Feature #7200

[Keep] keepproxy supports "index" API

Added by Tom Clegg over 5 years ago. Updated over 5 years ago.

Status:
Resolved
Priority:
Normal
Assigned To:
Radhika Chippada
Category:
Keep
Target version:
Start date:
09/28/2015
Due date:
% Done:

100%

Estimated time:
(Total: 0.00 h)
Story points:
1.0

Description

The response should follow the same API as keepstore's own index handler. In keepproxy terms this means:
  • Unless a complete index is retrieved for every service (i.e., http 200 and terminated by a single blank line), the index is incomplete, and keepproxy's response must not end with a blank line.
  • If a block appears 2x in each of N keepstore "index" responses, it appears 2N times in keepproxy's response, too.
  • If the index is complete, it must end with a single blank line.
  • The index is given in whatever order is convenient for keepproxy (the caller does not expect it to be sorted).

Implementation

New public function in sdk/go/keepclient:

// GetIndex retrieves a list of blocks stored on the given server whose hashes
// begin with the given prefix. The returned reader will return an error (other
// than EOF) if the complete index cannot be retrieved. This should only be
// expected to return useful results if the client is using a "data manager token" 
// recognized by the Keep services.
func (kc *KeepClient) GetIndex(keepServiceUUID, prefix string) (io.Reader, error) {
...
}

Tests for this function must include "caller sees error if partial index is retrieved from keepstore" (i.e., no blank line before EOF).

Some of the existing code in Data Manager may be useful here. (Data Manager might also deserve to be updated to use this new SDK feature instead of having duplicate code, but this might wait for a separate branch/story.)


Subtasks

Task #7390: Review branch 7200-keepproxy-index-apiResolvedTom Clegg


Related issues

Blocks Arvados - Bug #7167: [Deployment] Write an efficient Keep migration scriptResolved09/30/2015

Associated revisions

Revision 6c31bea9
Added by Radhika Chippada over 5 years ago

closes #7200
Merge branch '7200-keepproxy-index-api'

History

#1 Updated by Ward Vandewege over 5 years ago

  • Target version changed from Arvados Future Sprints to 2015-09-30 sprint

#2 Updated by Brett Smith over 5 years ago

  • Target version changed from 2015-09-30 sprint to Arvados Future Sprints

#3 Updated by Radhika Chippada over 5 years ago

  • Status changed from New to In Progress
  • Assigned To set to Radhika Chippada

#4 Updated by Tom Clegg over 5 years ago

  • Description updated (diff)

#5 Updated by Radhika Chippada over 5 years ago

  • Added GetIndex method support in keepclient and added several tests.
  • Added IndexHandler in keepproxy. Used the keepclient method to implement this handler. Added tests.
  • Added a couple more tests to keepstore/handler_test.go to verify response with valid but no such prefix and invalid prefix format.
  • Pending question: In keepclient how should this comment be addressed: "This should only be expected to return useful results if the client is using a data manager token recognized by the Keep services" ?

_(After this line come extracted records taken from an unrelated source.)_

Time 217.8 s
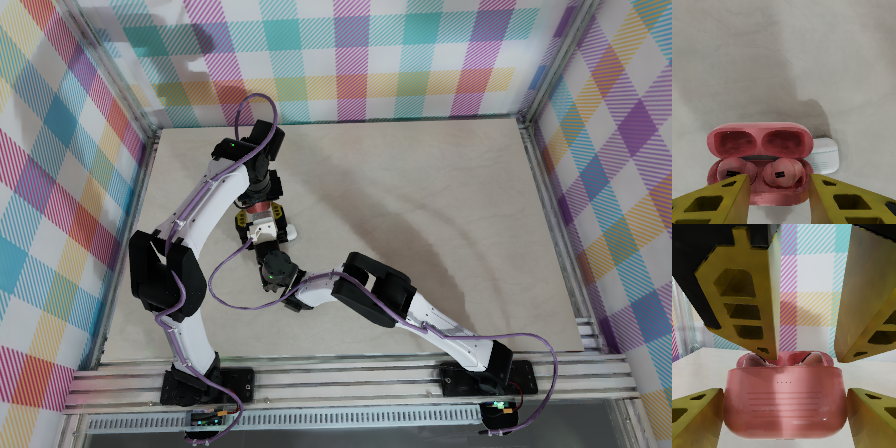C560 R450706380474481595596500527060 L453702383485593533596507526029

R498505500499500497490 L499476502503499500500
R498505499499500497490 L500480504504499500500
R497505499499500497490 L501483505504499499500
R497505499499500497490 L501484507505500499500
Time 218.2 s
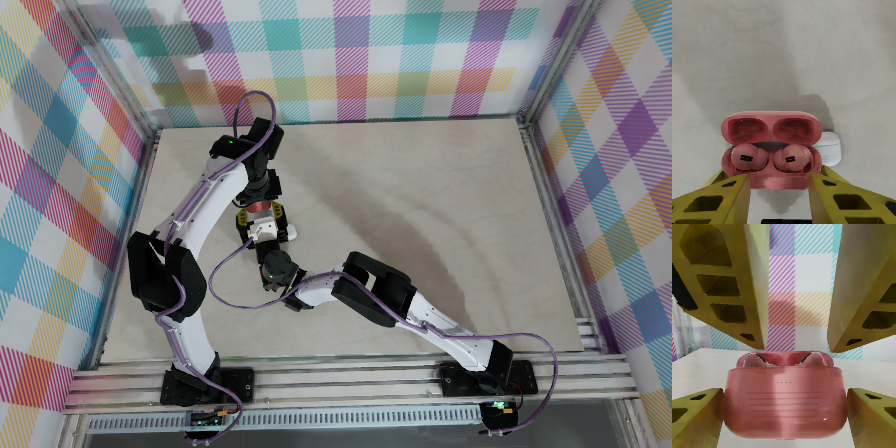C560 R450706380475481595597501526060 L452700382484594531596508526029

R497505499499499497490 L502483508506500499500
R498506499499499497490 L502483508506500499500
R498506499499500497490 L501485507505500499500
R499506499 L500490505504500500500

#6 Updated by Radhika Chippada over 5 years ago

  • Target version changed from Arvados Future Sprints to 2015-09-30 sprint

#7 Updated by Tom Clegg over 5 years ago

At eaf51fc

ErrorNoSuchKeepServer and ErrorIncompleteIndex should be ErrNoSuchKeepServer and ErrIncompleteIndex to match Go conventions (we already have some other offenders, but we should at least stick to Go idioms for new stuff).

ErrorGetIndex seems to mean "no information except that the real error was non-nil and was encountered in GetIndex". Seems like we should just return err itself in these three cases.

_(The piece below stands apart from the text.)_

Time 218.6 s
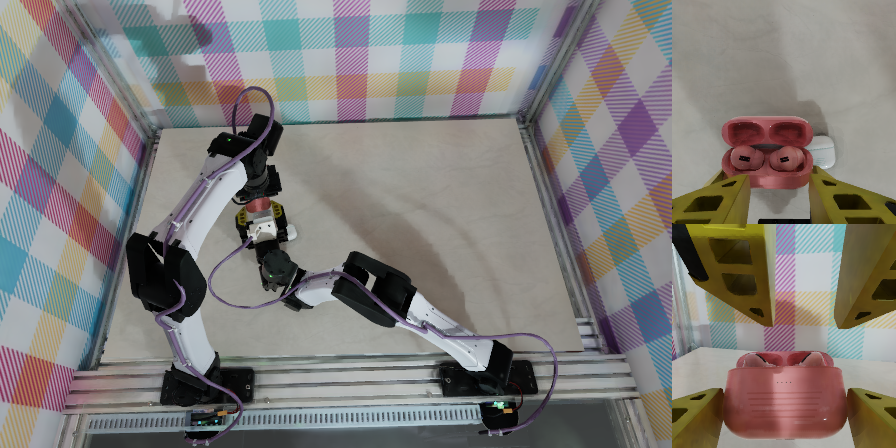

We shouldn't print debug logs from SDK methods. Just return an error, and let the application decide how to handle it.

Keeping the whole index in RAM isn't ideal but I think we can live with it for now, and refactor it later as a decorator that passes data from the underlying reader but still notices/interferes if the termination isn't correct. Meanwhile I think we should at least avoid making string copies of the byte slice:
  • -if (!strings.HasSuffix(string(respBody), "\n\n")) && (string(respBody) != "\n")
    +if !bytes.Equal(respBody, []byte("\n")) && !bytes.HasSuffix(respBody, []byte("\n\n"))
  • -return strings.NewReader(string(respBody)), nil
    +return bytes.NewReader(respBody), nil

Since the only purpose of the trailing newline is to detect an incomplete read even though HTTP can't signal errors encountered after the body starts sending (and Go readers don't have this limitation) I think GetIndex should strip the trailing newline from the data returned to the caller. That way the caller can use something like https://golang.org/pkg/bufio/#Reader.ReadString to read the data, without any special handling for the trailing newline.

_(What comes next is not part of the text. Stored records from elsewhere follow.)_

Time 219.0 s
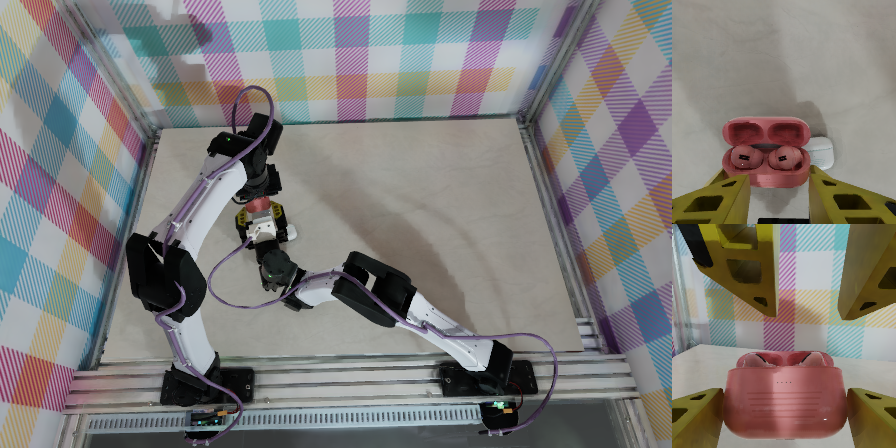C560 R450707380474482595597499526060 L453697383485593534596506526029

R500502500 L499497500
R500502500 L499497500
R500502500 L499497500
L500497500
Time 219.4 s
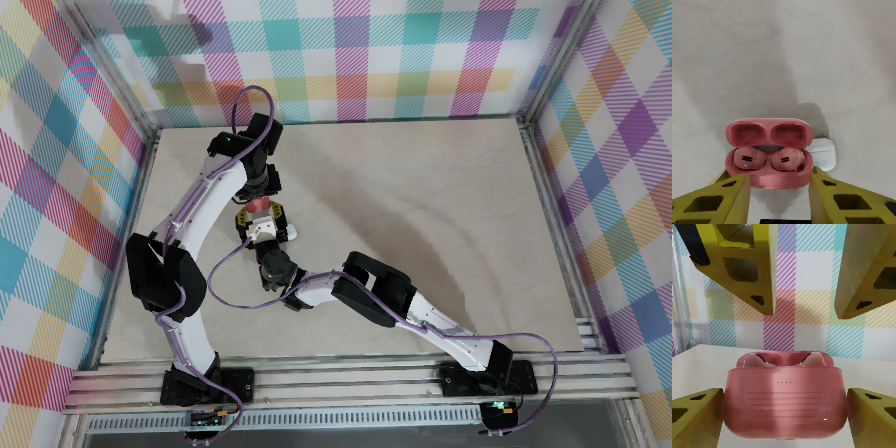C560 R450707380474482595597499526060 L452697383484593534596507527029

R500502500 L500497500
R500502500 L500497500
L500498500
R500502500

It doesn't look like it will make any difference, but for the sake of realism the first two StubIndexHandlers' data (the "complete" ones) should have size and timestamp, perhaps like:
  • -        []byte(string(hash) + "\n\n")
    +        []byte(hash + "+3 1443559274\n\n")
  • (that string(hash) looks superfluous -- hash is already a string, right?)

In IndexHandler, unroll the error handling:

-       switch req.Method {
-       case "GET":
-               (normal flow)
-       default:
-               (handle error)
-               return
-       }
+       if req.Method != "GET" {
+               (handle error)
+               return
+       }
+       (normal flow)

There are two if err != nil { break } which seem like they should say status = http.StatusBadGateway; return instead -- that way we wouldn't need the switch err at the end of the func.

Rather than buffering all of the responses in RAM, we could just do resp.Write(readBytes) as soon as we have a complete index. (Aside from using less RAM, this might let us notice sooner and stop doing work if the client hangs up before we've fetched all indexes.)

Typo "implemenation" in keepproxy.go comment

The "GetIndex with prefix" test in keepproxy_test.go doesn't seem to check whether the results are actually restricted to the given prefix. It looks like we'll need to write another block in order to get different results from "GetIndex with no prefix" and "GetIndex with prefix". Granted, the test right after it ("valid but no such prefix") is fairly convincing, but still...

#8 Updated by Tom Clegg over 5 years ago

Radhika Chippada wrote:

  • Pending question: In keepclient how should this comment be addressed: "This should only be expected to return useful results if the client is using a data manager token recognized by the Keep services" ?

This doesn't require any new code, it was just meant as a hint to the SDK user that the API is only intended for admin/system use: "normal" users/tokens won't be able to get anything useful out of GetIndex. For example, if someone is hunting through the godoc pages for an API like "get a list of all blocks I can read" (an API that doesn't exist at all right now) it would be nice to avoid wasting their time trying to do it with GetIndex.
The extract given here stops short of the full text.